Zrujnowany stadion znów tematem kampanii. Morawiecki: symbol nieudolności Trzaskowskiego

Źródło:
tvnwarszawa.pl
Morawiecki na stadionie Skry: to nie widok z jakiegoś filmu katastroficznego, jesteśmy w sercu Warszawy
Morawiecki na stadionie Skry: to nie widok z jakiegoś filmu katastroficznego, jesteśmy w sercu WarszawyTVN24
wideo 2/3
Morawiecki na stadionie Skry: to nie widok z jakiegoś filmu katastroficznego, jesteśmy w sercu WarszawyTVN24

Premier Mateusz Morawiecki zwrócił się do władz stolicy o przekazanie państwu terenów Skry. - Za rok ten stadion będzie przeżywał swój piękny jubileusz stulecia. I na ten jubileusz chcemy wykonać remont za pana Rafała Trzaskowskiego - powiedział. Ratusz od lat planuje modernizację zrujnowanego obiektu, ale - jak tłumaczy - na przeszkodzie stoi prezes klubu, który mimo kolejnych wyroków sądowych nie chce zwrócić terenu miastu.
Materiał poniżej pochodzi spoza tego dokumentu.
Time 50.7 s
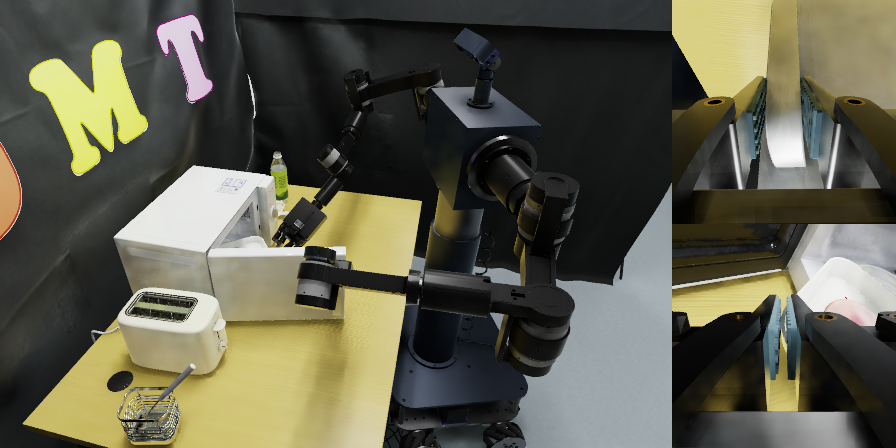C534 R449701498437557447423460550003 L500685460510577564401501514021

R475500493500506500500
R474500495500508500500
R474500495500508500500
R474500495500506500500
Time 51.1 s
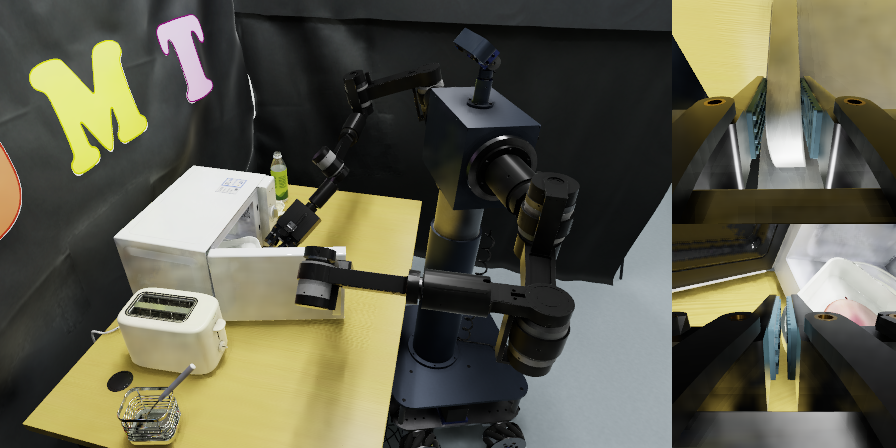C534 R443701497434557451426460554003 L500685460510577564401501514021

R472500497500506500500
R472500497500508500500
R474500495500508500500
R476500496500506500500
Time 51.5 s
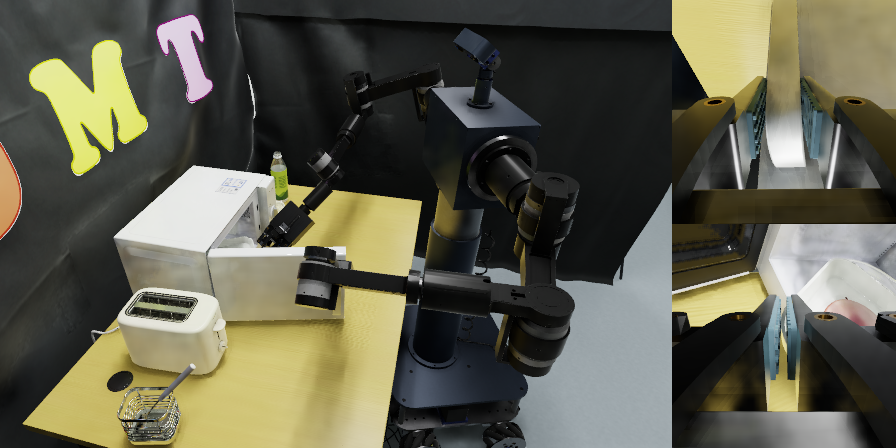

We wtorek rano przed stadionem Skry pojawił się premier Mateusz Morawiecki, wspierający w kampanii wyborczej ubiegającego się o reelekcję prezydenta Andrzeja Dudę. Towarzyszyli mu lekkoatleci Martyna Dąbrowska i Patryk Adamczyk.
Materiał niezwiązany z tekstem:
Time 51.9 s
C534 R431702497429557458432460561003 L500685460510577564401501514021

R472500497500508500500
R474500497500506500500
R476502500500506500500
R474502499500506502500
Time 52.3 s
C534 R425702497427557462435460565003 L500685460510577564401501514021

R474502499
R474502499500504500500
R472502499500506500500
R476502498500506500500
- Ten widok za nami, to nie jest widok z filmu katastroficznego. Jesteśmy w sercu Warszawy. W miejscu, w którym według Rafała Trzaskowskiego miał zostać wyremontowany piękny stadion lekkoatletyczny. To jest słynna Skra Warszawa, gdzie trenowała Irena Szewińska, Władysław Kozakiewicz, a nawet jeszcze jakiś czas temu nasza olimpijka Anita Włodarczyk. Tutaj cały czas chciało trenować ponad 200 zawodników, ale ten stadion, stadion widmo, to kolejny symbol nieudolności Rafała Trzaskowskiego. Kolejny symbol niespełnionych obietnic - powiedział premier.

"Miasto sportowych ruin"

Zdaniem premiera, nie jest to jedyny przykładna to, że prezydent nie radzi sobie z zarządzaniem stolicą. Jak stwierdził, "Warszawa staje się miastem sportowych ruin". - To także klub AZS Tenis w Parku Skaryszewskim, na Pradze Południe tor kolarski (Orzeł - red.), albo Drukarz Warszawa, albo stadion na Marymoncie, albo klub RKS (Okęcie - red.). Ale przede wszystkim trzeba wspomnieć o Polonii Warszawa. To miejsca sportowe, które popadają w ruinę - podkreślił Morawiecki. - Do dwóch imion Rafała Trzaskowskiego: lenistwo i kłamstwo, trzeba dodać imię nieudolność. Nieudolność, niezdolność do realizacji podstawowych obietnic - krytykował.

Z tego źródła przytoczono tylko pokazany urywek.